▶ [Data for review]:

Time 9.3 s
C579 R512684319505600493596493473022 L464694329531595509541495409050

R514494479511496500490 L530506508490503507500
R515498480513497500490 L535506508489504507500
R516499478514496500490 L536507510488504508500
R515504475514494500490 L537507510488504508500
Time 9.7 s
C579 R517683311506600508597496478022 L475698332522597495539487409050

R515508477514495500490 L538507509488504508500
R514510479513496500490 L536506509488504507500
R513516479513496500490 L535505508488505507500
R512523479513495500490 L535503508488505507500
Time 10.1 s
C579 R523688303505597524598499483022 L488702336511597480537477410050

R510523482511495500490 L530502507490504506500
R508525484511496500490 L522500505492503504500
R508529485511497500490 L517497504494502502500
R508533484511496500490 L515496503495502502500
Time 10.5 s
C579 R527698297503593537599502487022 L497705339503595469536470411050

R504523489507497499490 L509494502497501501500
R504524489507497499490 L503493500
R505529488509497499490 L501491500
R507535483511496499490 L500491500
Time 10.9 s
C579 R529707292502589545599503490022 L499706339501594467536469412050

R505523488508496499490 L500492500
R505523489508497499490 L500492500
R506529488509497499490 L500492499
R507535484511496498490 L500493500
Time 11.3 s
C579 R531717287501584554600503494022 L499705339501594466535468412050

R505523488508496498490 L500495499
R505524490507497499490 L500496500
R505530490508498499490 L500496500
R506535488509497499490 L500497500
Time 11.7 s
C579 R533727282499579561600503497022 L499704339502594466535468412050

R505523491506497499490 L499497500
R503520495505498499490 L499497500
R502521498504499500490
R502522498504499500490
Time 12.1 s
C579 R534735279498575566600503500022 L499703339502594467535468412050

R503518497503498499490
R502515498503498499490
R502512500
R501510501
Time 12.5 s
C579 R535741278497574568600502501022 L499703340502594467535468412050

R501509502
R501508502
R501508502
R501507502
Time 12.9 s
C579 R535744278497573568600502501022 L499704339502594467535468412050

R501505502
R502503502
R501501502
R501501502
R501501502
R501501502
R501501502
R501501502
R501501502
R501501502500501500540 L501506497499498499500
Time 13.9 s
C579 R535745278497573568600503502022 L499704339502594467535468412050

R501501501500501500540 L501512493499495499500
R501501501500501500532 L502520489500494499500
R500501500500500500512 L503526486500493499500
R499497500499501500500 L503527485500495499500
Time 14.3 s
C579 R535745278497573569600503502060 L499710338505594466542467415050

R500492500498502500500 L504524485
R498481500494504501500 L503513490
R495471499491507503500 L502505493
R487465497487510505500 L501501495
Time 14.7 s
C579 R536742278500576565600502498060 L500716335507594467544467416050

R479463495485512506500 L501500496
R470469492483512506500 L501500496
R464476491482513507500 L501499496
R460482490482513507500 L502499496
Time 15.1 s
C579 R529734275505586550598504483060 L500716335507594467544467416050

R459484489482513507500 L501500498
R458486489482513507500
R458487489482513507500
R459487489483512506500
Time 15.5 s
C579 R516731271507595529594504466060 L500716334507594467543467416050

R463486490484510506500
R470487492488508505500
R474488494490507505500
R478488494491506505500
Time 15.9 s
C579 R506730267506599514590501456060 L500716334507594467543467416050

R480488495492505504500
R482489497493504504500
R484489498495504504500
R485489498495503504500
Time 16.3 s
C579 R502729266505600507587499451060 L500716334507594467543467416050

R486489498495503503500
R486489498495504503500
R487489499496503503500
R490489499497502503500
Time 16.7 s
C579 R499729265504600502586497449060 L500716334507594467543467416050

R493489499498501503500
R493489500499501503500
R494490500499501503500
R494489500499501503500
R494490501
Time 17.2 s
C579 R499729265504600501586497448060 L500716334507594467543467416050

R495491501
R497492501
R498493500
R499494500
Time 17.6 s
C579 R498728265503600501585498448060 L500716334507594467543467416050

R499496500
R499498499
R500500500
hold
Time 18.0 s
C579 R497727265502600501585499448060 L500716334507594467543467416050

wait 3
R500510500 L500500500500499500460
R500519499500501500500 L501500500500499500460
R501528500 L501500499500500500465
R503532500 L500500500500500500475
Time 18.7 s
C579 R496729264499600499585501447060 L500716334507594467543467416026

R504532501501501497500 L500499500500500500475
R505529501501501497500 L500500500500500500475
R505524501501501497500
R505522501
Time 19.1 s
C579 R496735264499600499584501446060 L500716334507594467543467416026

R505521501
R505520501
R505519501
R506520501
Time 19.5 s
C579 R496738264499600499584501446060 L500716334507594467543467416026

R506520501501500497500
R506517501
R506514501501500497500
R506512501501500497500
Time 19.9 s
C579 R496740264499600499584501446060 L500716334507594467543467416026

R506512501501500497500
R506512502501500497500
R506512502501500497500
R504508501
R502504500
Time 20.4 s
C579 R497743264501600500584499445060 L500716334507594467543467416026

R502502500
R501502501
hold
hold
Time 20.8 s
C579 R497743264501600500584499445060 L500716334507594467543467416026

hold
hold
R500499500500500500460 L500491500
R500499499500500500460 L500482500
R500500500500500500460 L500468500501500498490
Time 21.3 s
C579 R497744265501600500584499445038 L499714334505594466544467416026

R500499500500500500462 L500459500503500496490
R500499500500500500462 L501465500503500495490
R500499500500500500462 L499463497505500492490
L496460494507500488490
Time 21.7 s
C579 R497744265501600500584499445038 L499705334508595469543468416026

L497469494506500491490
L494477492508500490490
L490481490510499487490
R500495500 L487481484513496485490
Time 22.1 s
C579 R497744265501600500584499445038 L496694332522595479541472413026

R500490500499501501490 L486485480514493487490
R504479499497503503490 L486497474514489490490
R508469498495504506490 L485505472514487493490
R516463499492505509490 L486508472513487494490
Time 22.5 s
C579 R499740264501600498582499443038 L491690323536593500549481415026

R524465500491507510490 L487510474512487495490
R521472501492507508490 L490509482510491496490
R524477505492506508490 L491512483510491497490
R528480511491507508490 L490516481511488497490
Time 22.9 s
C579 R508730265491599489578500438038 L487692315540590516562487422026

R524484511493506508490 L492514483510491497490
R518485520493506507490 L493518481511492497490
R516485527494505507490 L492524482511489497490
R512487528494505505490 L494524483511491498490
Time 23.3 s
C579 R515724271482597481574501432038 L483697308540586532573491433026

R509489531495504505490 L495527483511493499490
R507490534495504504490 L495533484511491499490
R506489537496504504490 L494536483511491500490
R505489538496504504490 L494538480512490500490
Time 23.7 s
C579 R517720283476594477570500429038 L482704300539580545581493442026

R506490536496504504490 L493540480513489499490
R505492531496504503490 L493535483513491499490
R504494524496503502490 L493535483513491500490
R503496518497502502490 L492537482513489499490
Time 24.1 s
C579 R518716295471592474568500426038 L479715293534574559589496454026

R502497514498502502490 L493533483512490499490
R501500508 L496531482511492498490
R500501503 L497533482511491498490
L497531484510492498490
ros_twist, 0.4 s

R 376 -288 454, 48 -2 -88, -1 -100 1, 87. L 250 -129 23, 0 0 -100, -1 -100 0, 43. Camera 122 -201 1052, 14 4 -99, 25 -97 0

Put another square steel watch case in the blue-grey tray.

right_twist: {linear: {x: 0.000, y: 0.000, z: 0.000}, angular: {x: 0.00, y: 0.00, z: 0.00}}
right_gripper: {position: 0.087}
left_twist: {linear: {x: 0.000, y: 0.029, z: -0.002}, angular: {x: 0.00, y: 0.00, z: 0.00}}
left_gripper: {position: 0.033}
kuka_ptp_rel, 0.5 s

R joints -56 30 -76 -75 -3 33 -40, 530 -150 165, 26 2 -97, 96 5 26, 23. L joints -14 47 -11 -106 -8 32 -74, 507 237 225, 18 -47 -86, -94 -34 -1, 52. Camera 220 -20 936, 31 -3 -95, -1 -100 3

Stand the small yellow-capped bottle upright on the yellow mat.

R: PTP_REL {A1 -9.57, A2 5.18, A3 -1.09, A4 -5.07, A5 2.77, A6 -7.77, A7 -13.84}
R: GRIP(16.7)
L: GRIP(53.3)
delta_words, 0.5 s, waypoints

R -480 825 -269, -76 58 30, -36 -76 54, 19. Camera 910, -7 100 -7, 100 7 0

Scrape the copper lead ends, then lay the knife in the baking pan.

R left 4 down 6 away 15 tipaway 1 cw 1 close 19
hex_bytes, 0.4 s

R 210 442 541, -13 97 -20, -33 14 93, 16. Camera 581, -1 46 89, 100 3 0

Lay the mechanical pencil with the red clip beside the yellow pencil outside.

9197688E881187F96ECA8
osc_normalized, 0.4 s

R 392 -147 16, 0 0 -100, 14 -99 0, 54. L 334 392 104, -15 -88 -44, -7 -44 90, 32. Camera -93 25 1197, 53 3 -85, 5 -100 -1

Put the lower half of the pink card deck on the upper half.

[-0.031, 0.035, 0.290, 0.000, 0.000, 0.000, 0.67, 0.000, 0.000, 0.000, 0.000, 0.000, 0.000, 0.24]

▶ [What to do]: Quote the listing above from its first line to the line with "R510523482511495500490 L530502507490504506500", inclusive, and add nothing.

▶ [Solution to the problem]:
Time 9.3 s
C579 R512684319505600493596493473022 L464694329531595509541495409050

R514494479511496500490 L530506508490503507500
R515498480513497500490 L535506508489504507500
R516499478514496500490 L536507510488504508500
R515504475514494500490 L537507510488504508500
Time 9.7 s
C579 R517683311506600508597496478022 L475698332522597495539487409050

R515508477514495500490 L538507509488504508500
R514510479513496500490 L536506509488504507500
R513516479513496500490 L535505508488505507500
R512523479513495500490 L535503508488505507500
Time 10.1 s
C579 R523688303505597524598499483022 L488702336511597480537477410050

R510523482511495500490 L530502507490504506500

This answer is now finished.